В доме Родам Амирэджиби, вдовы Михаила Светлова и сестры известного писателя, не понаслышке знающей то, о чём речь, Николай Робертович читал вслух пьесу «Самоубийца». Пьеса, написанная им не свободно, но как изъявление попытки художника быть свободным, — в его одиноком исполнении была шедевр свободы артистизма. Особенно роль главного героя, бедного гражданина Подсекальникова, в тот вечер удалась трагически-усмешливому голосу Эрдмана. Неповторимый затаённый голос измученного и обречённого человека как бы вышел на волю, проговорился. Знаменитый артист Эраст Гарин, близкий Эрдману, умел говорить так, в честь дружбы и курьёза их общего знания, но и это навряд ли сохранилось, прошло.
В этом месте страницы нечаянно вижу прекрасное лицо Михаила Давыдовича Вольпина, самого, сколько знаю, близкого Николаю Эрдману человека. Только его могу я спросить: так ли? нет ли неточности какой? С безукоризненным достоинством снёс он долгую жизнь и погиб летом прошлого года в автомобильной катастрофе. Он тоже не имел обыкновения лишнего с лишними говорить. Но, если закрываю глаза и вижу его прекрасное лицо, — всё ли прошло, всё ли проходит?
Лето же, и несколько лет, — проходили. Инна и матушка её, оправившаяся от болезни, затеяли строить дом в том же посёлке, на его окраине. Мысль о доме, здравая, обнадёживающая, всегда естественная для человечества, — в том случае ощущалась мной как каторга: неподъемлемость, бессмысленная громоздкость, преодолеваемая лишь Сизифом для подвига и мифа.
Деньги, надобные для жизни, Николай Робертович зарабатывал тем литературным трудом, который особенно труден, потому что не освободителен, не утешителен для автора. Сразу же чётко замечу, что жена его и тёща не были корыстны, были добры и щедры. Многие обездоленные животные, собаки и кошки, также растения обрели неисчислимую долю любви и приют вблизи строящегося дома. Просто — не об участке, об участи речь, о несчастии, диким и убогим памятником которому стоит этот дом, не знаю, кому принадлежащий. В нашей общей местности, или в моей, как истолкуем английскую поговорку про дом и крепость? Всё — пустое.
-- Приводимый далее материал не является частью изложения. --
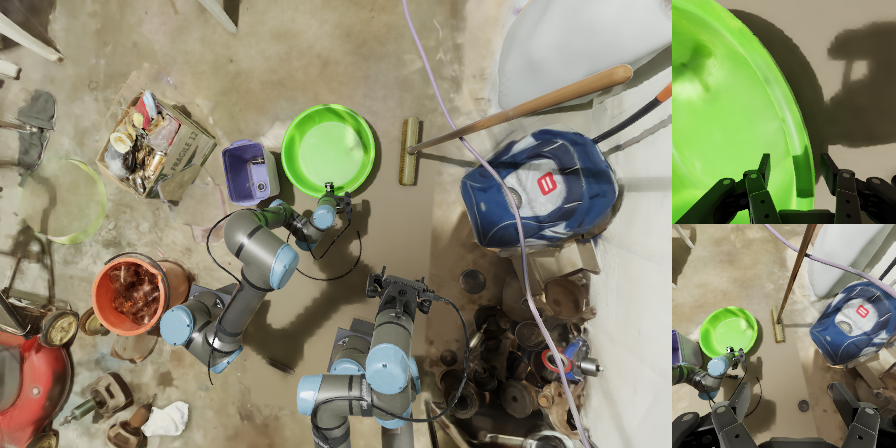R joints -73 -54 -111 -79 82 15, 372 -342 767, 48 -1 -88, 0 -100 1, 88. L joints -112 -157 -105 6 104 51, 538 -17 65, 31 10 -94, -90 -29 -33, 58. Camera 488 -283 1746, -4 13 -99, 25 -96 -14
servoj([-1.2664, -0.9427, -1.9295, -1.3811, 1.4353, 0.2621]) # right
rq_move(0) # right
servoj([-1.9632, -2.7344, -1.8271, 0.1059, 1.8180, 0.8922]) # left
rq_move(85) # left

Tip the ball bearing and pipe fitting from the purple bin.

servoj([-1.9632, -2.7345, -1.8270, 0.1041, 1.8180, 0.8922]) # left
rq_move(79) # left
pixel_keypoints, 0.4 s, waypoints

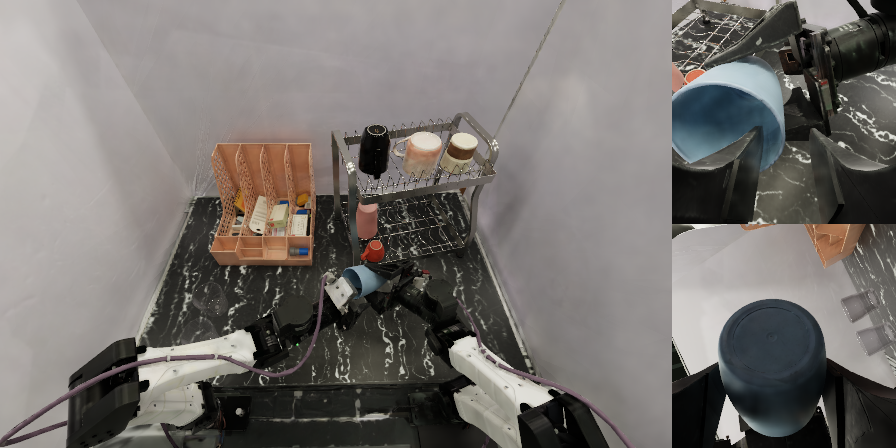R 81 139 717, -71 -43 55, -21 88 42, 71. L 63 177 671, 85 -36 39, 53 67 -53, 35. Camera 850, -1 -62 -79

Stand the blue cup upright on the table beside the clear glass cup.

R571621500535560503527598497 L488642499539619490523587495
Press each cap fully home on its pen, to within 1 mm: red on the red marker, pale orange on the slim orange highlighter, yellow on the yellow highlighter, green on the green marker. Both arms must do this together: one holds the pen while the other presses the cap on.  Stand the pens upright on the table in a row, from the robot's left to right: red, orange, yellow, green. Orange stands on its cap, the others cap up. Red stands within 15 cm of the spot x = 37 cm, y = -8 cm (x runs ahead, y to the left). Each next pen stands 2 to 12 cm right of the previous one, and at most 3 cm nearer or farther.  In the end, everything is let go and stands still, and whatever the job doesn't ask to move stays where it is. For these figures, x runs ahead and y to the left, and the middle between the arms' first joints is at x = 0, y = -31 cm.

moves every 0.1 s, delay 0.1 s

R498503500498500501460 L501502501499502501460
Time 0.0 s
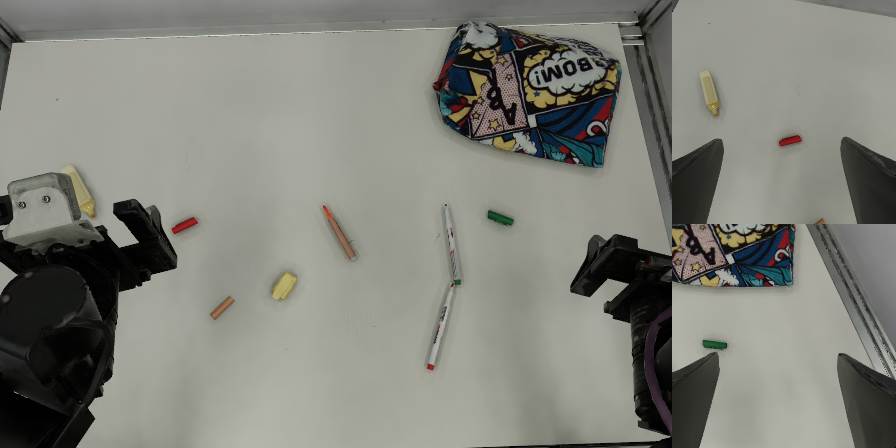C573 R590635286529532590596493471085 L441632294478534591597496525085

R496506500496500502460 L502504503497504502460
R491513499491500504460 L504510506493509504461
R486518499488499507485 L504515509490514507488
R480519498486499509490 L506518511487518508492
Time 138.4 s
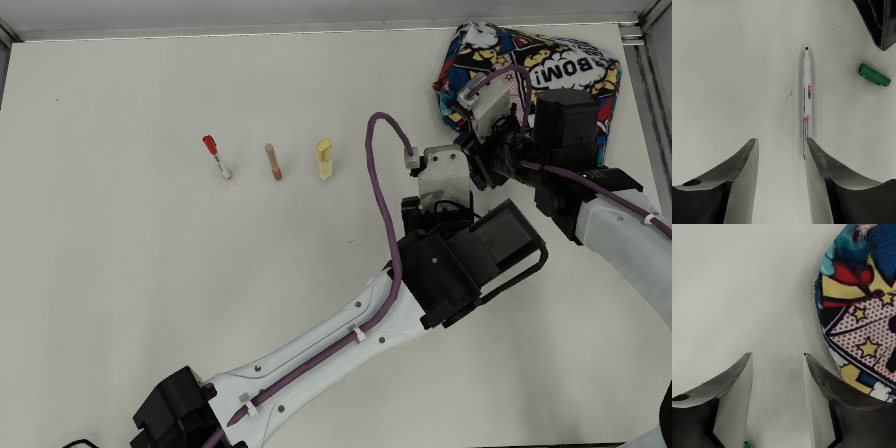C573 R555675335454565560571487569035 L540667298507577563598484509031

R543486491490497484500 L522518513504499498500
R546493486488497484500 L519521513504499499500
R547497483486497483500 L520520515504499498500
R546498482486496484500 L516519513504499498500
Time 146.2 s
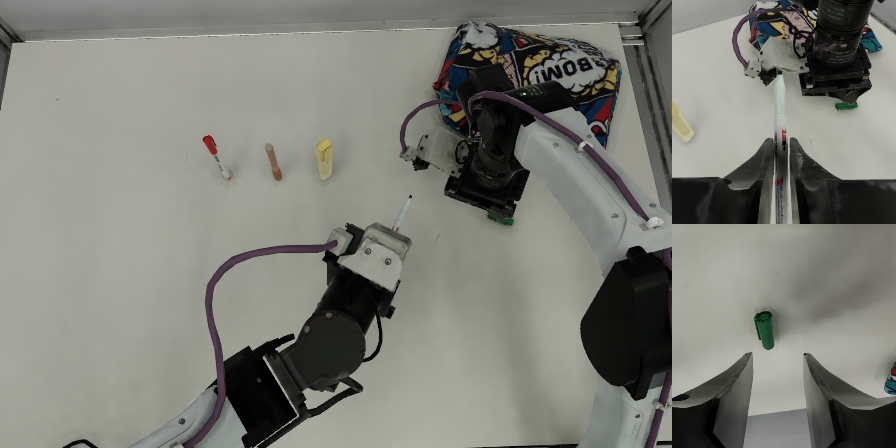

Один вечер радости всё же был в этом доме на моей памяти. Нечто вроде новоселья, но Николай Робертович не имел дарования быть домовладельцем. Среди гостей — Михаил Давыдович Вольпин, Андрей Петрович Старостин, Юрий Петрович Любимов, никогда не забывавшие, не покидавшие своего всегда опального друга.
В последний раз я увидела Николая Робертовича в больнице. Инна, опустив лицо в ладони, сидела на стуле возле палаты. Добыванием палаты и лекарств занимался Юрий Петрович Любимов. И в тот день он добыл ещё какие-то лекарства, тоща уже не вспомогательные, теперь целебные для меня как воспоминание — добыча памяти со мной.
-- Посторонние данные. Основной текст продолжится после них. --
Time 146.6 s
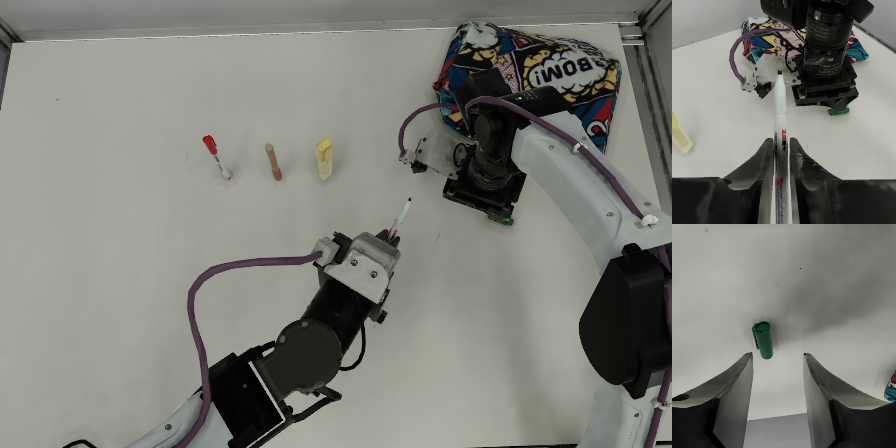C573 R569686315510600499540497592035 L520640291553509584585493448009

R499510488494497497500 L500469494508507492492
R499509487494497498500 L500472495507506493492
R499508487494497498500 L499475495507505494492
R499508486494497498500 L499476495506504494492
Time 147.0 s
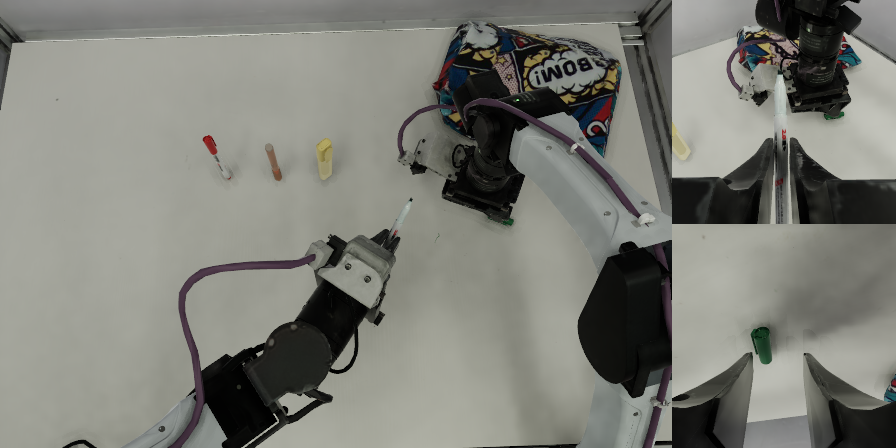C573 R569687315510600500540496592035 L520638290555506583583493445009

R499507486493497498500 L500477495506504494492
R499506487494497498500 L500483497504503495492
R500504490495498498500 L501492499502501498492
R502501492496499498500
Я вошла. Николай Робертович уже подлежал проникновению в знание, в которое живые не вхожи. Всею любовью склонившись к нему, я бессмысленно сказала: «Николай Робертович, Вы узнаёте меня? Это я, Белла». Не до этого узнавания ему было. Глядя не на меня, не отсюда, он сказал: «Принесите книги». Дальше — точно. «Какие книги, Николай Робертович?» — «Про революцию… Про гражданскую войну… Я знаю… Они напечатают… Поставят…» Слова эти были произнесены человеком, совершенно не суетным при жизни, лишь усмешку посылавшим всякой возможной поблажке: публикации ли, постановке ли. Но это уже не при жизни было сказано. Художественное недосказание и есть подлинная трагедия художника, а не жизнь его, не смерть. Так я поняла это последнее признание и предсказание.